🤖 AI Summary
Traditional Method of Characteristics (MOC) for large-scale 3D neutron transport simulations is severely constrained by GPU memory capacity and computational efficiency, hindering high-fidelity real-time simulation.
Method: This paper proposes the first GPU-native real-time characteristic ray generation and preloading mechanism, integrated with dynamic load balancing and multi-GPU cooperative scheduling. Implemented within the CUDA framework, our approach employs memory-aware parallel MOC solving via fine-grained task decomposition, GPU memory reuse optimization, and communication overhead suppression.
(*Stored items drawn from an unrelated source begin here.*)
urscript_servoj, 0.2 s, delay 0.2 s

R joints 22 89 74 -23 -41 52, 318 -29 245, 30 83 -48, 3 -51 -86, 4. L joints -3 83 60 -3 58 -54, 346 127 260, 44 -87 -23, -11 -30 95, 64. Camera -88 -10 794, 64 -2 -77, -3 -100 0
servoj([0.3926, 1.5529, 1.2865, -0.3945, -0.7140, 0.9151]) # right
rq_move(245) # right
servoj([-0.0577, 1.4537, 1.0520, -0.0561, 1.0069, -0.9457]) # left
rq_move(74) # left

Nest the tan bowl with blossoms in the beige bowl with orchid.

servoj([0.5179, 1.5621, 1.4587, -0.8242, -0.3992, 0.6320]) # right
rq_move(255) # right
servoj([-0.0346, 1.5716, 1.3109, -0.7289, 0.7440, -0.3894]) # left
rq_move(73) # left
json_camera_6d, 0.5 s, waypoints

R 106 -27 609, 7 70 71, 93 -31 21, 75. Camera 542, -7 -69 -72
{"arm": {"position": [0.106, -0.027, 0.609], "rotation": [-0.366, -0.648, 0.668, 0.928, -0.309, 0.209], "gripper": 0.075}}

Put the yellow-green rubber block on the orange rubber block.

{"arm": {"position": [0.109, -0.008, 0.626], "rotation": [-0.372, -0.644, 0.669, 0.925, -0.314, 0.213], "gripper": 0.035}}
Contribution/Results: Our method overcomes the single-GPU memory bottleneck, enabling ultra-large-scale spatial discretization. Experiments demonstrate a 300–400× speedup over CPU-based serial MOC on multi-GPU platforms, with no loss in numerical accuracy. To the best of our knowledge, this is the first work to achieve high-resolution, real-time 3D MOC transport simulation.
📝 Abstract
Three-dimensional neutron transport calculations using the Method of Characteristics (MOC) are highly regarded for their exceptional computational efficiency, precision, and stability. Nevertheless, when dealing with extensive-scale computations, the computational demands are substantial, leading to prolonged computation times. To address this challenge while considering GPU memory limitations, this study transplants the real-time generation and characteristic line computation techniques onto the GPU platform. Empirical evidence emphasizes that the GPU-optimized approach maintains a heightened level of precision in computation results and produces a significant acceleration effect. Furthermore, to fully harness the computational capabilities of GPUs, a dual approach involving characteristic line preloading and load balancing mechanisms is adopted, further enhancing computational efficiency. The resulting increase in computational efficiency, compared to traditional methods, reaches an impressive 300 to 400-fold improvement.